Nowak v. Retirement Bd. of Firemen's Annuity and Benefit Fund of Chicago

JUSTICE BUCKLEY,

specially concurring:

As my opinion makes relevant, this court’s hands are tied by the application of section 6 — 153 of the Code, and we must affirm the Board’s denial of Nowak’s application for duty disability benefits. Nevertheless, I feel constrained to comment on the sufficiency of the evidence presented in this case. Before doing so, however, let me point out that I am not the first author of an opinion to write a separate special concurrence. See, e.g, Abbate v. United States, 359 U.S. 187, 196, 3 L. Ed. 2d 729, 735, 79 S. Ct. 666, 671 (1959) (where Justice Brennan concurred with his own opinion); Morizzo v. Laverdure, 127 Ill. App. 3d 767, 775 (1984) (where Justice Downing concurred with his own opinion).

This court’s function on administrative review is to ascertain whether the findings and decisions of the administrative agency are against the manifest weight of the evidence. See City of Belvidere v. Illinois State Labor Relations Board, 181 Ill. 2d 191, 205 (1998). A decision is against the manifest weight of the evidence when an opposite conclusion is clearly evident. See City of Belvidere, 181 Ill. 2d at 204.

In my opinion, the overwhelming evidence in this case leads to only one conclusion, that Nowak is unable to perform the job of a paramedic. After treating Nowak over a period of nine months, Dr. Cerullo, Nowak’s primary treating physician, determined that Nowak was not physically capable of returning to his position as a paramedic. The functional capacity evaluation report indicated Nowak “cannot currently perform at the physical demand level necessary for his previous position of paramedic with the Chicago Fire Department due to his inability to perform at the Very Heavy Physical Demand Level.” This is an objective report whose validity was not challenged by any of the medical doctors. Dr. Shermer concluded that “[t]he requirements of duty as a paramedic would clearly preclude this patient from performing in such duties in view of the findings noted within the records and the assessments noted, as well as the MRI studies noted.” Although Dr. Wetzel declined to give an opinion regarding Nowak’s disability status, he did, however, acknowledge the relevance of the functional capacity evaluation and stated that the results appeared to be reasonable.

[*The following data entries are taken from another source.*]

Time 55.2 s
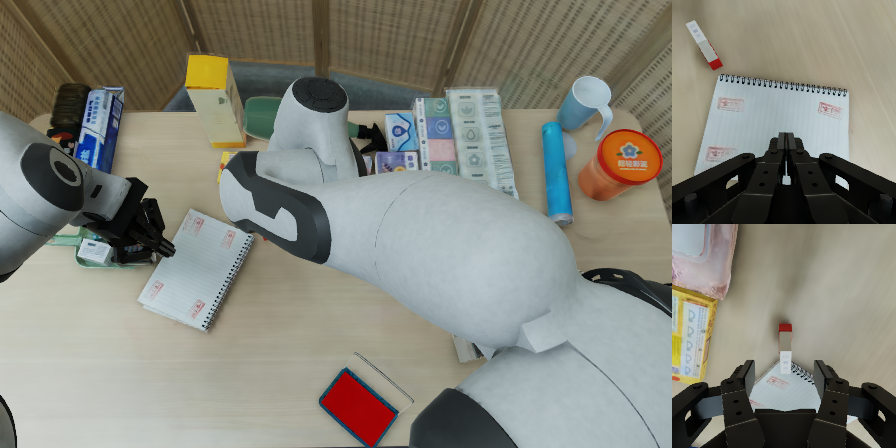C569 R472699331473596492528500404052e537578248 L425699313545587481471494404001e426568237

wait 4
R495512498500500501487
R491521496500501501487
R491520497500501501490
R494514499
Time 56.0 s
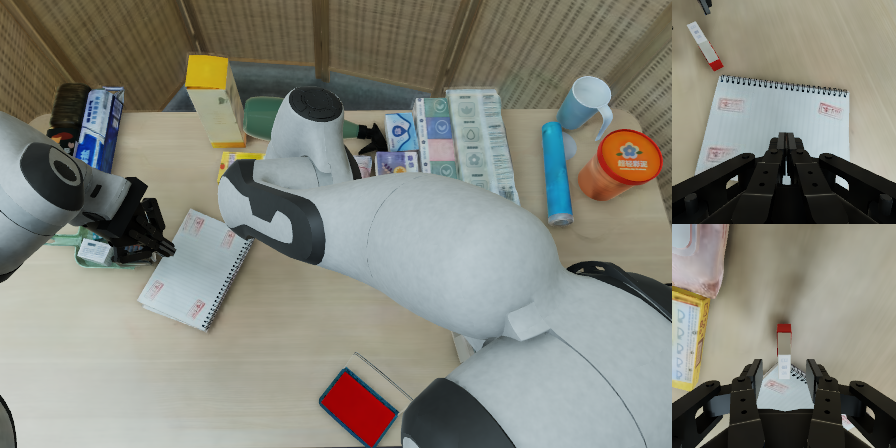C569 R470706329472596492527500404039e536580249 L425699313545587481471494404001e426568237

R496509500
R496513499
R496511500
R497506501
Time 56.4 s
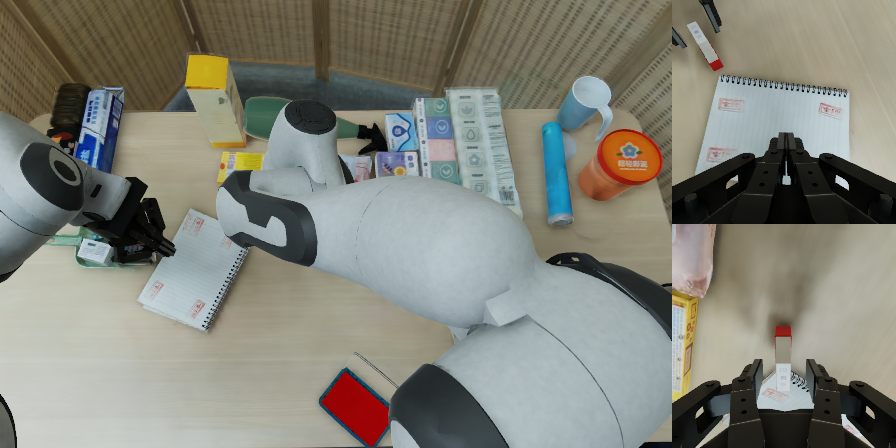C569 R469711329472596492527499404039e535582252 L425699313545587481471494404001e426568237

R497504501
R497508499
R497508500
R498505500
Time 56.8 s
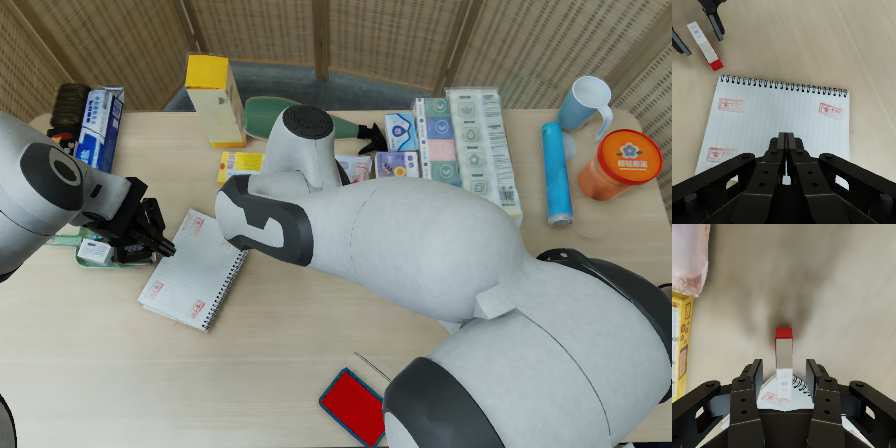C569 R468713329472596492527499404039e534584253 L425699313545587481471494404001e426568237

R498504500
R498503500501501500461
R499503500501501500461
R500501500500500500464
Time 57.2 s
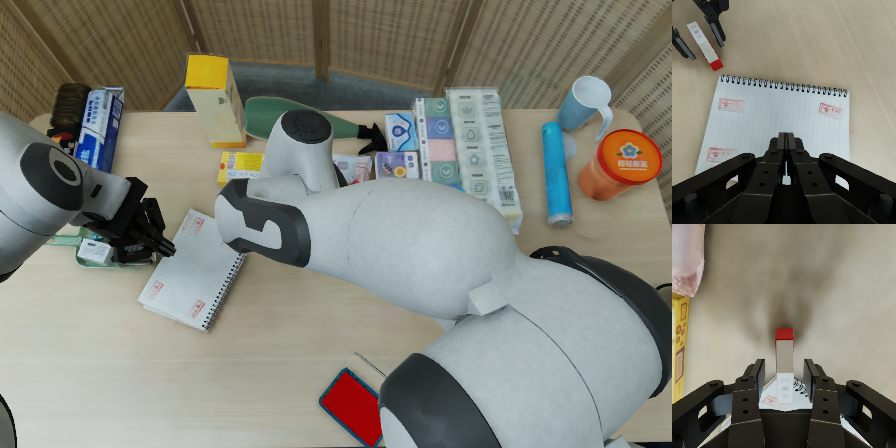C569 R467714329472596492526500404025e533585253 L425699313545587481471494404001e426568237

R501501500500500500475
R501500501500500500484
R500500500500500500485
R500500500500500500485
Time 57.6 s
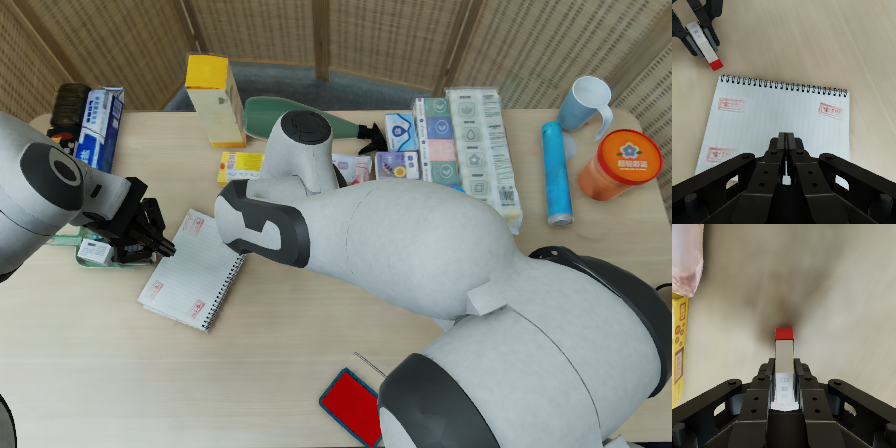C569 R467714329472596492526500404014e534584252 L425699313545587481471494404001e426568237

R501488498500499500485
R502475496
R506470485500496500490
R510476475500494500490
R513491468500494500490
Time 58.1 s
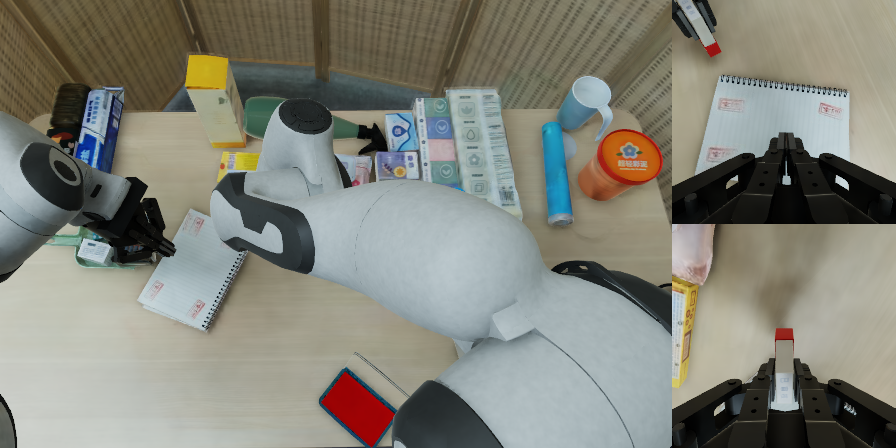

Moreover, the testimony of Dr. Motto does not support a conclusion that Nowak was not disabled. Although Dr. Motto found objective fault with the WIN report because he could not reconcile Nowak’s subjective complaints with the objective findings of the report, the record shows that Dr. Motto misstated Nowak’s testimony regarding the subjective complaints. In addition, contrary to the Board’s assertion, Dr. Feely never unconditionally returned Nowak to work. In both his January 13, 1995, “Lay Up Certification” form and his January 27, 1995, report to Dr. Russell, Dr. Feely recommended that a “lift test” or a “work fitness examination” be performed to determine Nowak’s lifting capacity prior to being returned to “100% full active duty.”

Dr. Ryan is the only doctor who unequivocally testified that Nowak is not disabled. However, as Nowak points out, Dr. Ryan did not take into consideration the findings of the WIN report; thus, he lacked the information required to objectively evaluate whether Nowak could return to work as a paramedic.

In sum, I firmly believe that the decision of the Board is against the manifest weight of the evidence. Nevertheless, as stated in the majority opinion, we must affirm.